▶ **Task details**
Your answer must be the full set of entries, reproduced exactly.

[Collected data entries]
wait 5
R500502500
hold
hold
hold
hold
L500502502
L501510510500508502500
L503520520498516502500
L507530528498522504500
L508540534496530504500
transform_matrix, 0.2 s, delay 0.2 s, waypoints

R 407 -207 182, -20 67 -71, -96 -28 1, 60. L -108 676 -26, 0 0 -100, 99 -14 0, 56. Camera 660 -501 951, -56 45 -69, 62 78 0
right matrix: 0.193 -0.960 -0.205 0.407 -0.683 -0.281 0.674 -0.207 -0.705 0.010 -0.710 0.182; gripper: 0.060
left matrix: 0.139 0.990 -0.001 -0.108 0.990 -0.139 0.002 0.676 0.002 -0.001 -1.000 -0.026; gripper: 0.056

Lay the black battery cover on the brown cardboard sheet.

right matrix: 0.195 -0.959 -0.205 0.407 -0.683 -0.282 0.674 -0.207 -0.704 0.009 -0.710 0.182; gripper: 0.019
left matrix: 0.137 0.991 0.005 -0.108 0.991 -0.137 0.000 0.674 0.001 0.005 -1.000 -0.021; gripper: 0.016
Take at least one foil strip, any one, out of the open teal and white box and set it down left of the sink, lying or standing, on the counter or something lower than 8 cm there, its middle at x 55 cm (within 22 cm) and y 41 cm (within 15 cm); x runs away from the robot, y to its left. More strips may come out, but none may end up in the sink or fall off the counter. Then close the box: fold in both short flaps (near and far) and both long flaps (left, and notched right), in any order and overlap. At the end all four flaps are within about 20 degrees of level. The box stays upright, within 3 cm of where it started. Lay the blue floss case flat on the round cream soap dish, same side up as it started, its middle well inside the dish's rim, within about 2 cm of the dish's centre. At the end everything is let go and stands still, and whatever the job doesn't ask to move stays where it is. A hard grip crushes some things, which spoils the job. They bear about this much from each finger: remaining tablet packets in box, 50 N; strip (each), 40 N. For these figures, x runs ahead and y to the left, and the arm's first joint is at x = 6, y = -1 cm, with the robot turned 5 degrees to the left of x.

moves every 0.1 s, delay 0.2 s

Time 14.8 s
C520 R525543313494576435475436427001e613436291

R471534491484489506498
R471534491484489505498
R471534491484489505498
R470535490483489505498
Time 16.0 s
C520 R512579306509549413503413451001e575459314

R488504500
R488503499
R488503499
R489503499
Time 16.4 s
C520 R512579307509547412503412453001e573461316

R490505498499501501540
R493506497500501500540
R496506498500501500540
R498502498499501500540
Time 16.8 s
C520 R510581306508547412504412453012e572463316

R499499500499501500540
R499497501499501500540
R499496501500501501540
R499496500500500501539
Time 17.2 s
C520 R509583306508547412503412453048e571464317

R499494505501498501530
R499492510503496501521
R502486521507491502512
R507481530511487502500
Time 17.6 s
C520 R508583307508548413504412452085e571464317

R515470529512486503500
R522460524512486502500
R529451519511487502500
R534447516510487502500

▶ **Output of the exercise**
wait 5
R500502500
hold
hold
hold
hold
L500502502
L501510510500508502500
L503520520498516502500
L507530528498522504500
L508540534496530504500
transform_matrix, 0.2 s, delay 0.2 s, waypoints

R 407 -207 182, -20 67 -71, -96 -28 1, 60. L -108 676 -26, 0 0 -100, 99 -14 0, 56. Camera 660 -501 951, -56 45 -69, 62 78 0
right matrix: 0.193 -0.960 -0.205 0.407 -0.683 -0.281 0.674 -0.207 -0.705 0.010 -0.710 0.182; gripper: 0.060
left matrix: 0.139 0.990 -0.001 -0.108 0.990 -0.139 0.002 0.676 0.002 -0.001 -1.000 -0.026; gripper: 0.056

Lay the black battery cover on the brown cardboard sheet.

right matrix: 0.195 -0.959 -0.205 0.407 -0.683 -0.282 0.674 -0.207 -0.704 0.009 -0.710 0.182; gripper: 0.019
left matrix: 0.137 0.991 0.005 -0.108 0.991 -0.137 0.000 0.674 0.001 0.005 -1.000 -0.021; gripper: 0.016
Take at least one foil strip, any one, out of the open teal and white box and set it down left of the sink, lying or standing, on the counter or something lower than 8 cm there, its middle at x 55 cm (within 22 cm) and y 41 cm (within 15 cm); x runs away from the robot, y to its left. More strips may come out, but none may end up in the sink or fall off the counter. Then close the box: fold in both short flaps (near and far) and both long flaps (left, and notched right), in any order and overlap. At the end all four flaps are within about 20 degrees of level. The box stays upright, within 3 cm of where it started. Lay the blue floss case flat on the round cream soap dish, same side up as it started, its middle well inside the dish's rim, within about 2 cm of the dish's centre. At the end everything is let go and stands still, and whatever the job doesn't ask to move stays where it is. A hard grip crushes some things, which spoils the job. They bear about this much from each finger: remaining tablet packets in box, 50 N; strip (each), 40 N. For these figures, x runs ahead and y to the left, and the arm's first joint is at x = 6, y = -1 cm, with the robot turned 5 degrees to the left of x.

moves every 0.1 s, delay 0.2 s

Time 14.8 s
C520 R525543313494576435475436427001e613436291

R471534491484489506498
R471534491484489505498
R471534491484489505498
R470535490483489505498
Time 16.0 s
C520 R512579306509549413503413451001e575459314

R488504500
R488503499
R488503499
R489503499
Time 16.4 s
C520 R512579307509547412503412453001e573461316

R490505498499501501540
R493506497500501500540
R496506498500501500540
R498502498499501500540
Time 16.8 s
C520 R510581306508547412504412453012e572463316

R499499500499501500540
R499497501499501500540
R499496501500501501540
R499496500500500501539
Time 17.2 s
C520 R509583306508547412503412453048e571464317

R499494505501498501530
R499492510503496501521
R502486521507491502512
R507481530511487502500
Time 17.6 s
C520 R508583307508548413504412452085e571464317

R515470529512486503500
R522460524512486502500
R529451519511487502500
R534447516510487502500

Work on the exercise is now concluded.